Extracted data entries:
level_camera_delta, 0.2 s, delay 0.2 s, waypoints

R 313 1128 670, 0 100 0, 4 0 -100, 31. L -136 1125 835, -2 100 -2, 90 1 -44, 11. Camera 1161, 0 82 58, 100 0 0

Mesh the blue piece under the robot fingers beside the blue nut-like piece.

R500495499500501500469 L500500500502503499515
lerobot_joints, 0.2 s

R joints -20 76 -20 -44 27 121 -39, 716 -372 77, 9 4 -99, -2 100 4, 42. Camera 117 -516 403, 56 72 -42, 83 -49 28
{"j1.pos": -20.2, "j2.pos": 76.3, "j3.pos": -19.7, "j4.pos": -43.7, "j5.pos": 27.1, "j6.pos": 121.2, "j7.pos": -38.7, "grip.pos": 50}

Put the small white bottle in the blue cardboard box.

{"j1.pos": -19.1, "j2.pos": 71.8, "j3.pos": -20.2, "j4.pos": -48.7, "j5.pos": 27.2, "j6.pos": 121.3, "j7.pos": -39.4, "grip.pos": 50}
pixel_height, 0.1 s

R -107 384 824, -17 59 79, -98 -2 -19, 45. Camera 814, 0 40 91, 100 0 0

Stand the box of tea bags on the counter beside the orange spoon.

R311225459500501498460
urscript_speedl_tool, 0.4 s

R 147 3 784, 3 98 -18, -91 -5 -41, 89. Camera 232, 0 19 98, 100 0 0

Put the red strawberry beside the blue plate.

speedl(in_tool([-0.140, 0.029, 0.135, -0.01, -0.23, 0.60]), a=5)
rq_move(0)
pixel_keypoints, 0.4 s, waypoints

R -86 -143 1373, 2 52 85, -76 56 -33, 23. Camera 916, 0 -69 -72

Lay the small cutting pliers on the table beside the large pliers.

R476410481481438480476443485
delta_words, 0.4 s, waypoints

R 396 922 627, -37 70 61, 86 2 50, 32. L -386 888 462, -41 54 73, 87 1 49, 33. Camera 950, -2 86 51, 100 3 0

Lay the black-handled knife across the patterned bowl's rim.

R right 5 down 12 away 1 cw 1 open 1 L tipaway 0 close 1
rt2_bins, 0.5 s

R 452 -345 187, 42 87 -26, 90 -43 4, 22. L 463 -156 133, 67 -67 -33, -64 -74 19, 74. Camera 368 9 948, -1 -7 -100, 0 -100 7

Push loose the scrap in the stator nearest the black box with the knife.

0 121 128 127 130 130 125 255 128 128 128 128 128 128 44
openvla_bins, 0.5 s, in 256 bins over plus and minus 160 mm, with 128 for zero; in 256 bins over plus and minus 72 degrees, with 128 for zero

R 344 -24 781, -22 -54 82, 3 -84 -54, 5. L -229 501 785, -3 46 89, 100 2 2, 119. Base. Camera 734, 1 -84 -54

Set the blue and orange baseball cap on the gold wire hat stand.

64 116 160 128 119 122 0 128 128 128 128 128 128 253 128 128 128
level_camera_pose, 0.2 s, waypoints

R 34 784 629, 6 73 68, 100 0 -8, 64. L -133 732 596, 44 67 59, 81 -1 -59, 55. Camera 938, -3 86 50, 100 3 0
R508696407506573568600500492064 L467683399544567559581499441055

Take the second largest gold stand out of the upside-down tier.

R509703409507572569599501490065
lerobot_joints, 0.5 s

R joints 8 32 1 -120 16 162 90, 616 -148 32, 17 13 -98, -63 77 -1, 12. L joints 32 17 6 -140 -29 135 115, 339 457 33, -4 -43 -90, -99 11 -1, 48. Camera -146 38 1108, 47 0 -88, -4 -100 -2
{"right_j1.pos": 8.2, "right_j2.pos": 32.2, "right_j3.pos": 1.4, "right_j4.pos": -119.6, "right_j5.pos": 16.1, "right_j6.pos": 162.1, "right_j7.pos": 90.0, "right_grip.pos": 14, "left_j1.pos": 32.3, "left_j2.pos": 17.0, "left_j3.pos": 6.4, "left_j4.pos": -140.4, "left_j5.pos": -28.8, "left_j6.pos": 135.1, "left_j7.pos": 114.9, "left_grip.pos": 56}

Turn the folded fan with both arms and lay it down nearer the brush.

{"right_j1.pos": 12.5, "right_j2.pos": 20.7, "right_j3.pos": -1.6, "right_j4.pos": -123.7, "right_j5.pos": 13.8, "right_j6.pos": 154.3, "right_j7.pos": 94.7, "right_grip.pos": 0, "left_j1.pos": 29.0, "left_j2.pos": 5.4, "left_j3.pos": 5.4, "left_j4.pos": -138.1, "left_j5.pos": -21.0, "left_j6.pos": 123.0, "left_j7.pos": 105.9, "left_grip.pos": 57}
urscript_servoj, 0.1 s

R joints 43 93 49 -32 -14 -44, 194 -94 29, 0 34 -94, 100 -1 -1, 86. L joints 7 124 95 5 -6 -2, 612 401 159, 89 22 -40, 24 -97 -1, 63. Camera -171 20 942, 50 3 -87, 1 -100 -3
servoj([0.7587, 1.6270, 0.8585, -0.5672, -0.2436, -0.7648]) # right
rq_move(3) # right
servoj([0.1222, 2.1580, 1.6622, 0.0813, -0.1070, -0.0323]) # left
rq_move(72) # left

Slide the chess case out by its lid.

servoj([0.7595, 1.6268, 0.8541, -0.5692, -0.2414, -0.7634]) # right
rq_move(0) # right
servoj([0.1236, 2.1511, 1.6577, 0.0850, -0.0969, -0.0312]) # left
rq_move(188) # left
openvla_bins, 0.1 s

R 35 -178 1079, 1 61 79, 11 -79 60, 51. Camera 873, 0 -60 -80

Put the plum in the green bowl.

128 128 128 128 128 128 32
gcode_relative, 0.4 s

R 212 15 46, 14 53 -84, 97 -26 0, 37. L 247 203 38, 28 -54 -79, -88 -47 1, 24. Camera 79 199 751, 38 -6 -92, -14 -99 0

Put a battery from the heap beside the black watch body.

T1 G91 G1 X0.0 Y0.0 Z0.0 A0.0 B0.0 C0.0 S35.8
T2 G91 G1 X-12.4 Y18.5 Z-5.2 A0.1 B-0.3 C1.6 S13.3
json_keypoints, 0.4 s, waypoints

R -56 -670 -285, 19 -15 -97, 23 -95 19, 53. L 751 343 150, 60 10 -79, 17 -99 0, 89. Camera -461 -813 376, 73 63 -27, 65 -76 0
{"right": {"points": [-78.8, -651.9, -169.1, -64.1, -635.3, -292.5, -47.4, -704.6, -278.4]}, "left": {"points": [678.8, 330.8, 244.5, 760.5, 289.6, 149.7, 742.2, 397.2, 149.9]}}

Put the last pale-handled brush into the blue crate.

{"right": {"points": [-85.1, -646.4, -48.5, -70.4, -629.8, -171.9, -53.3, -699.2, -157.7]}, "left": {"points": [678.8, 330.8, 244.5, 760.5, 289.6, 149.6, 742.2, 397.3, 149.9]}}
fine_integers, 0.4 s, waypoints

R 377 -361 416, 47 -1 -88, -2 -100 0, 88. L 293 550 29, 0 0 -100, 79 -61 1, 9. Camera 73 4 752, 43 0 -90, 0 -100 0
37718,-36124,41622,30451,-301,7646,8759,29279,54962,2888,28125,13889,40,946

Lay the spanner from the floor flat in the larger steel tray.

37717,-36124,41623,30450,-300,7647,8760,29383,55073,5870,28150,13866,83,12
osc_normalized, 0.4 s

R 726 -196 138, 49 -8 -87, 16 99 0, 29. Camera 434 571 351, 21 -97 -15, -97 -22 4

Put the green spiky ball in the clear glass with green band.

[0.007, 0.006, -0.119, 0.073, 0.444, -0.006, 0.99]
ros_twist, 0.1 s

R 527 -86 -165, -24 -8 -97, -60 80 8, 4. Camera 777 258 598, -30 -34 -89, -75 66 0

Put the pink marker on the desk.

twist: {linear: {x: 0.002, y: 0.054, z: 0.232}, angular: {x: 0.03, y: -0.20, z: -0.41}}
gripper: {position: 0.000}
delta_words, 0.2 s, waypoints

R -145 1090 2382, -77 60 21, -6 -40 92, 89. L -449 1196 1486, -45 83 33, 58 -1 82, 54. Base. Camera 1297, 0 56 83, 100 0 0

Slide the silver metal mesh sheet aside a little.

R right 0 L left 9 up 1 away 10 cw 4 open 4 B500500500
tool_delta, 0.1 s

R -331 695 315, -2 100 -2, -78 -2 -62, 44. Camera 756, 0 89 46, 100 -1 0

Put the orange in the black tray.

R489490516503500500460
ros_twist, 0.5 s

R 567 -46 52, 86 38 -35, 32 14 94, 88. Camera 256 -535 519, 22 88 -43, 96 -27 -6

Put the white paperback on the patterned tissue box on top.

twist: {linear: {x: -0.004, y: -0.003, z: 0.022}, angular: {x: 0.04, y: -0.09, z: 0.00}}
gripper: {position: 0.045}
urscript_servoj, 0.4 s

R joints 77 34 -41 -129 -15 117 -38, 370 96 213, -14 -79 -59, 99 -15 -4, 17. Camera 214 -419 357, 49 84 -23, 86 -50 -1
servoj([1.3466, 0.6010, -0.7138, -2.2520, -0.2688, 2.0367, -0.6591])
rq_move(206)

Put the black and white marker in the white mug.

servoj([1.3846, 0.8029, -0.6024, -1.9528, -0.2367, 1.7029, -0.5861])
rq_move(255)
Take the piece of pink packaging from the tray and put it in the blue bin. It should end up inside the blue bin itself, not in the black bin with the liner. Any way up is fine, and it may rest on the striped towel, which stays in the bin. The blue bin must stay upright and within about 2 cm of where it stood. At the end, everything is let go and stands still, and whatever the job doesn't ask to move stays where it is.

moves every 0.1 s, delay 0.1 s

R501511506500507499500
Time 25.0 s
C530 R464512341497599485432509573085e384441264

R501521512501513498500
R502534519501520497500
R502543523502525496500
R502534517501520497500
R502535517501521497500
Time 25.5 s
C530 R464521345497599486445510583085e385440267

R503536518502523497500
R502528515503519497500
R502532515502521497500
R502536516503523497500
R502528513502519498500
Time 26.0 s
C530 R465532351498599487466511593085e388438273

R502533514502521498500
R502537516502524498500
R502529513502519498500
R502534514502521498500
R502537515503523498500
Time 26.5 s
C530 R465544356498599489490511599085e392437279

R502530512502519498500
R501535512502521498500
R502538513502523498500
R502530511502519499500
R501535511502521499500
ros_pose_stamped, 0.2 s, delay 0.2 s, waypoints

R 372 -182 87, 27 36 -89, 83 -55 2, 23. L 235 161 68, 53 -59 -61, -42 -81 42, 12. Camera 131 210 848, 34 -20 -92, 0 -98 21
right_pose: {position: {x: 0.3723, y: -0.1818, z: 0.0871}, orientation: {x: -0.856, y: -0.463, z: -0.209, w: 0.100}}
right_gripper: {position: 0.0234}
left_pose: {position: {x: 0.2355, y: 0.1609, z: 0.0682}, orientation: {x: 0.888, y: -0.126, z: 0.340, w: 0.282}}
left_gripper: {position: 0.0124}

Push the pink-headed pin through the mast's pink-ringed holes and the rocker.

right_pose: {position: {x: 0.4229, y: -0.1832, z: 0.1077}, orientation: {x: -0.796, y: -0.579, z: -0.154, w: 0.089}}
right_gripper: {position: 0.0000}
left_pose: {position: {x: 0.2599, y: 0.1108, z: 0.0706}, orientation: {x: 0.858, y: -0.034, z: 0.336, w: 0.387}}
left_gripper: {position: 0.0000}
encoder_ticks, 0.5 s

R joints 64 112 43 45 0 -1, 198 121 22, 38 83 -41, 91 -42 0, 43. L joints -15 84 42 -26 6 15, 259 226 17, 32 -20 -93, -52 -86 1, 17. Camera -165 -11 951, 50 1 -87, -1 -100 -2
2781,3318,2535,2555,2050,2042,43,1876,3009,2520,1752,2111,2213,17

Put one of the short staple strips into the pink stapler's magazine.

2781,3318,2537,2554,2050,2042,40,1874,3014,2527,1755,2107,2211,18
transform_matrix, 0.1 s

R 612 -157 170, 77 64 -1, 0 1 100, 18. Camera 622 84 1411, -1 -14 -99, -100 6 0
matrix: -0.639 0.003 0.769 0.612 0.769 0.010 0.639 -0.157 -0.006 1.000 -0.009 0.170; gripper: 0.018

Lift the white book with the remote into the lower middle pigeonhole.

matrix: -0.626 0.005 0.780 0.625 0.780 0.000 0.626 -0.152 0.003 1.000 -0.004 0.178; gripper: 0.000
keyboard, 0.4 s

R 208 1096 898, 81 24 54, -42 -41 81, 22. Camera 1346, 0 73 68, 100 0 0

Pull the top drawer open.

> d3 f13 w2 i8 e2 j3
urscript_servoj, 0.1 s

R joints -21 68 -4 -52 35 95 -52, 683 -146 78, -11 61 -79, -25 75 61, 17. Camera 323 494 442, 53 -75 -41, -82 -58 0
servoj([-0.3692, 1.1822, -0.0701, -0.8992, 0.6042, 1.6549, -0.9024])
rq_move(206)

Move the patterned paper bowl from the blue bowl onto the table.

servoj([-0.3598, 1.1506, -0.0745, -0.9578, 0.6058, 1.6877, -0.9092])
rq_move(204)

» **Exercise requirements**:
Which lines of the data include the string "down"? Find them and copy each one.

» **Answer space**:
R right 5 down 12 away 1 cw 1 open 1 L tipaway 0 close 1
Take the second largest gold stand out of the upside-down tier.
Turn the folded fan with both arms and lay it down nearer the brush.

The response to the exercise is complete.